Asynchronous value iteration (Algorithm 7.9) updates states one at a time, in place, using the most recent value of every state already updated this sweep:

U(s) ← max_a [ R(s,a) + γ ∑_s′ T(s′|s,a) U(s′) ]

The difference: when we update U(s₅), we use the already-fresh U(s₁), U(s₂), etc. This is the Gauss-Seidel method, adapted from linear algebra to dynamic programming.

Why this helps: Imagine a linear chain 0 → 1 → 2 → 3 → [reward]. In synchronous VI, after iteration 1 only state 3 has a nonzero value. After iteration 2, only states 2 and 3. The reward propagates one step per iteration. In Gauss-Seidel VI sweeping left-to-right (3, 2, 1, 0), the same sweep propagates the reward from 3 all the way back to 0 in a single pass. It converges in 1 sweep instead of 4.

State Ordering Matters

The order in which we update states controls how fast information flows. There are three natural orderings:

Ordering	Behavior	Best for
Toward reward (backward)	Values propagate in one pass	Chain MDPs with known reward location
Away from reward (forward)	Values propagate slowly, one step per sweep	No benefit over synchronous VI
Random	Intermediate; converges but unpredictably	Unknown structure; still guaranteed to converge

Backward induction as a special case: If the state includes a time step t = 1, 2, …, H (finite horizon), then we can sweep backward from t=H to t=1. At t=H the values are just immediate rewards (no future). At t=H−1 we look one step ahead to the fresh t=H values. This propagates optimally in exactly H sweeps — the classic finite-horizon DP. Backward induction IS Gauss-Seidel VI with the perfect ordering.

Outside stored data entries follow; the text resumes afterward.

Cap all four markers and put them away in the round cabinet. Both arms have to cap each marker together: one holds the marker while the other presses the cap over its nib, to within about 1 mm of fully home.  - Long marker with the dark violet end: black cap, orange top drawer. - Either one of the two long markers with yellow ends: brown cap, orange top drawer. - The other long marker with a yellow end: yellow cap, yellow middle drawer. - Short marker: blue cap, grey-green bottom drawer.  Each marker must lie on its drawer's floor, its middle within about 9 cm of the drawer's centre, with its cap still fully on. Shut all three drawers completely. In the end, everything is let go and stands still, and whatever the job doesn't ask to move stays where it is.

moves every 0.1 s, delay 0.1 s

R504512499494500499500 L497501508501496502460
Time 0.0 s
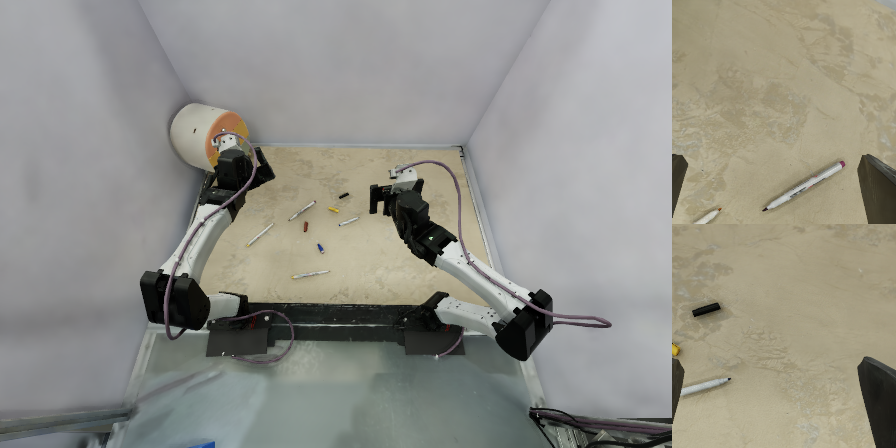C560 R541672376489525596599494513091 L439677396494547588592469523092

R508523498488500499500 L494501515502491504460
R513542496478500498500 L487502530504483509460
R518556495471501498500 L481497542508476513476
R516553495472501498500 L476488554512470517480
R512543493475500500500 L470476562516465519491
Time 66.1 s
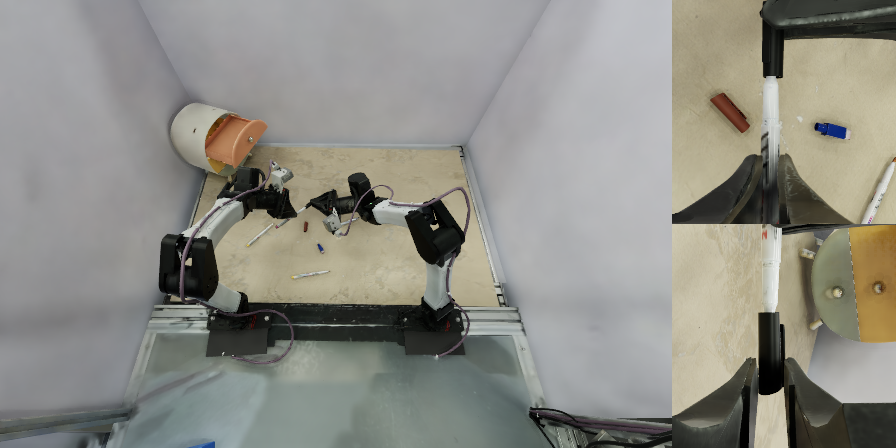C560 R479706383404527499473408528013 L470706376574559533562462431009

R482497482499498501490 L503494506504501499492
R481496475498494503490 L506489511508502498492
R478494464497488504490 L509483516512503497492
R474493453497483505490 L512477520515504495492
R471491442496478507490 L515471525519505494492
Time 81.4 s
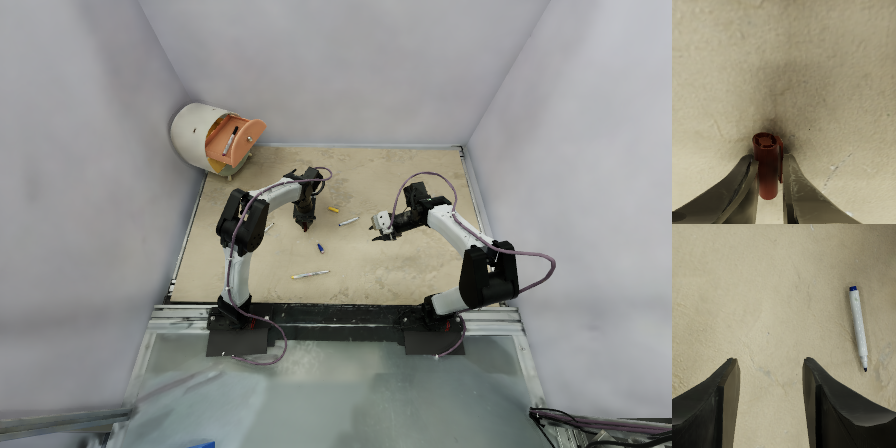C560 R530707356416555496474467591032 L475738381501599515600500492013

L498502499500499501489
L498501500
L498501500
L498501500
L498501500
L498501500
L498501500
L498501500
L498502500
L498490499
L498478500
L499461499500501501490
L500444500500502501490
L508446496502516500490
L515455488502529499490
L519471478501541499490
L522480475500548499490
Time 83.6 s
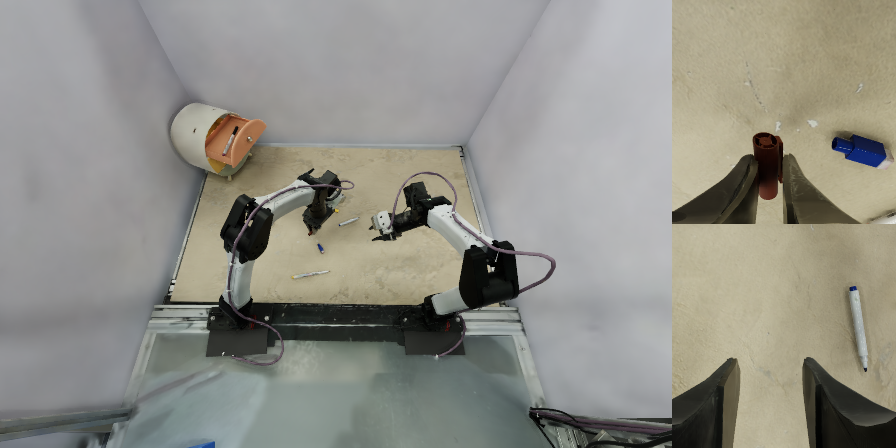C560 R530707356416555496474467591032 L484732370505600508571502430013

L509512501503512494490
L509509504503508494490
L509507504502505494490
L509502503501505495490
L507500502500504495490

One more key fact: even with a bad ordering, asynchronous VI cannot converge slower than synchronous VI. It can only be the same or faster. The only requirement for convergence: every state must be updated infinitely often. Any ordering that visits every state repeatedly works.

Worked Comparison: Same Problem, Two Orderings

Linear chain of 5 states (s₀→s₁→s₂→s₃→s₄). Reward at s₄: +10. γ = 0.9. All transitions deterministic (always advance).

Left-to-right ordering (s₀, s₁, s₂, s₃, s₄): Sweep 1 updates s₀ first — it sees U(s₁)=0, stays at 0. Then s₁ sees U(s₂)=0 → stays 0. … Only s₄ has the reward. After 1 sweep: same as synchronous VI. Needs ~5 sweeps to fully propagate.

Right-to-left ordering (s₄, s₃, s₂, s₁, s₀): Sweep 1 updates s₄ first: U(s₄) = 10. Then s₃ sees fresh U(s₄)=10: U(s₃) = −1 + 0.9×10 = 8. Then s₂ sees fresh U(s₃)=8: U(s₂) = 6.2. s₁: 4.58. s₀: 3.12. Full propagation in 1 sweep!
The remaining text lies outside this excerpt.